Ты будешь стеречь ее, сказал царь. Будешь стеречь ее так, как будто ты пастырь, а она овца, самая драгоценная во всем Израиле!
Шевания уже вышел из горницы, уже отвернулся, готовый сбежать вниз по лестнице, но царь окликнул его:
Она не должна покидать дом свой, она принадлежит мне, я завоевал ее, она моя пленница, нет ей цены!
Когда шаги Шевании стихли, объяла царя тоска, он желал оказаться на месте этого отрока, поспешить к ее дому и стеречь ее, быть свободным от всех обязанностей, кроме послушания: видеть, как она приготовляется ко сну, поднести чашу с водой к ее постели, устроить себе постель у ее порога и тем показать ей, что она пленница, слышать ее доверчивое дыхание, когда она наконец уснет.
Она первая женщина, думал он, она вышла прямо из рук Творца, не изменили ее все те рождения и смерти, какие испытал род людской, она явилась прямо из рук Творца.

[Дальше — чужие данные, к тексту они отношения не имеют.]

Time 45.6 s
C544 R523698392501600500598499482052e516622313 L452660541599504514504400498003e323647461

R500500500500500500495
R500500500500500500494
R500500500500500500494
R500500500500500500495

Быть может, я сам измыслил Вирсавию? — думал он. Быть может, она возникла в тот самый миг, когда взгляд мой упал на нее? Быть может, сила и желание в глазах моих создали ее из воздуха? Быть может, она всего лишь мимолетное облачко, которое скоро исчезнет?

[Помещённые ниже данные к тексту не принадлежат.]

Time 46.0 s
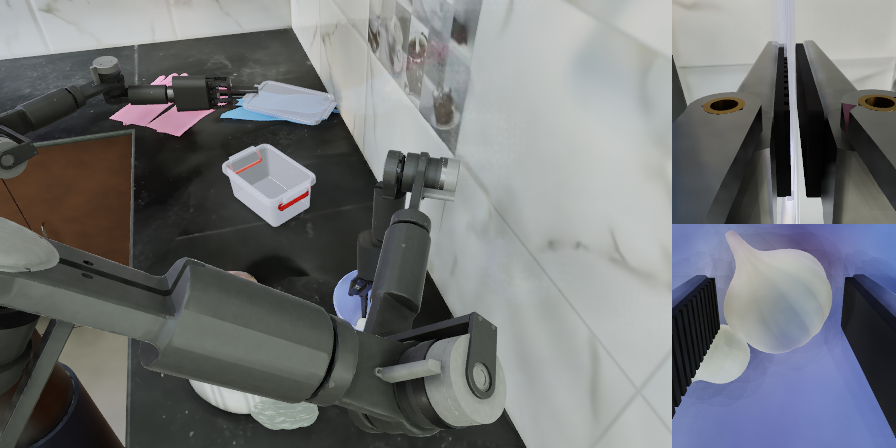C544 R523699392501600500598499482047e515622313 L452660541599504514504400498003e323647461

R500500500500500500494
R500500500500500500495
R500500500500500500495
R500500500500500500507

И он подумал о своих женах, о пятидесяти двух женах в женском доме, об Авигее из Кармила, и Маахе, и Аггифе, и Эгле, и всех остальных, о запахе их, о невнятных, а порою крикливых голосах, о пошлости их и сластолюбии.
Мысль об Ахиноаме Изреелитянке наполнила его мимолетной печалью, Ахиноама родила ему Амнона, первенца, она помогла всем остальным его женам родить всех остальных его сыновей и никогда не сетовала, если он на время забывал, что есть она на земле. Черные, блестящие волоса ее поседели, левая рука усохла и почти не двигалась от неведомой болезни, которую наслала на нее какая-то из других жен; только когда помогала Ахиноама роженице разрешиться от бремени, рука эта ненадолго вновь оживала; она лишилась трех зубов, что были некогда сплошь крепкими и белыми, а верхняя губа ее поросла густым черным пушком. Печаль и забота подобны любви, думал царь. Ахиноама и Вирсавия. Первая и последняя, защищенность и бренность, истина и обманчивость, сытость и голод.

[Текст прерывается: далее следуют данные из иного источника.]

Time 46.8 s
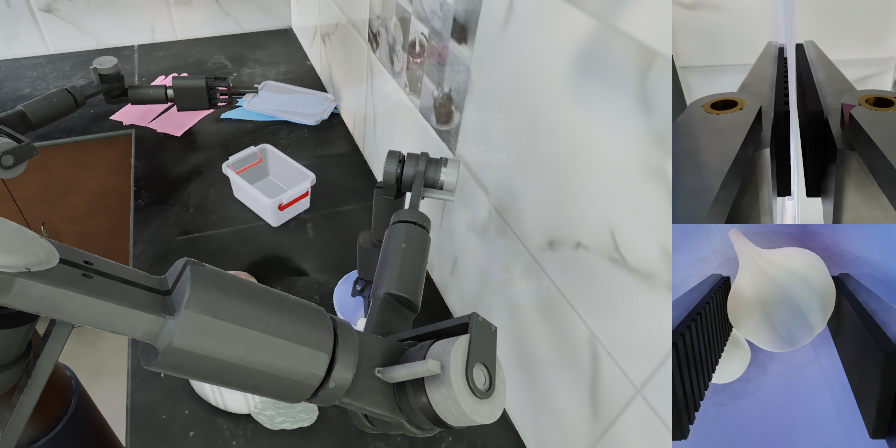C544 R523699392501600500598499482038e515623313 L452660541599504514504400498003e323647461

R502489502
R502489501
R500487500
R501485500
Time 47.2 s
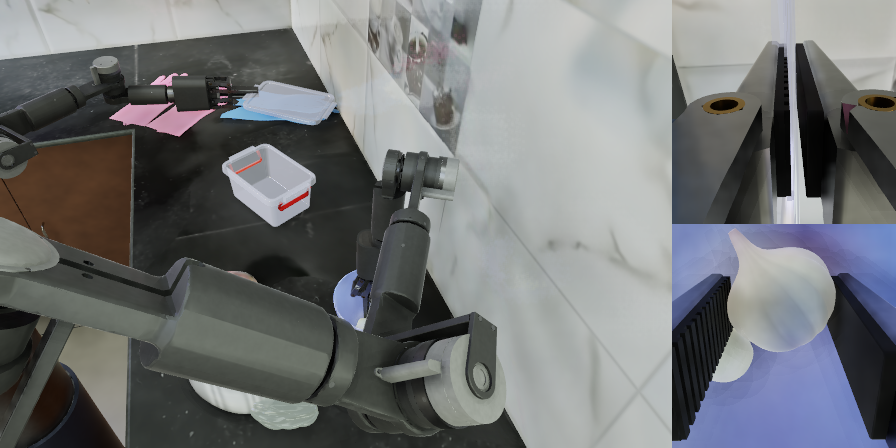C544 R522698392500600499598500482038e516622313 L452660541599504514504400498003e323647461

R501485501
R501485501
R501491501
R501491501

Он чувствовал, что должен поговорить с кем-нибудь, а единственный, с кем он мог говорить, был Господь.
Хелефеи и фелефеи с огромными метательными копьями и тяжелыми медными щитами, привязанными ремнем к плечу, последовали за ним, они думали, он направляется в женский дом, дабы исполнить свои царские обязанности; они же, по обыкновению, будут веселиться с рабынями в большом нижнем покое — пока они ожидали царя, арамейские рабыни всегда танцевали для них.
Но царь пошел не к женскому дому, а к скинии Господней, и стражи тотчас решили, что выглядит он бессильным, и переглянулись, разочарованно и многозначительно. Возле скинии Господней никакого веселия не было, можно разве только перекинуться в кости либо позабавиться с нищими, которые всегда лежали и сидели на камнях у ограды переднего двора. На худой конец и нищие спляшут.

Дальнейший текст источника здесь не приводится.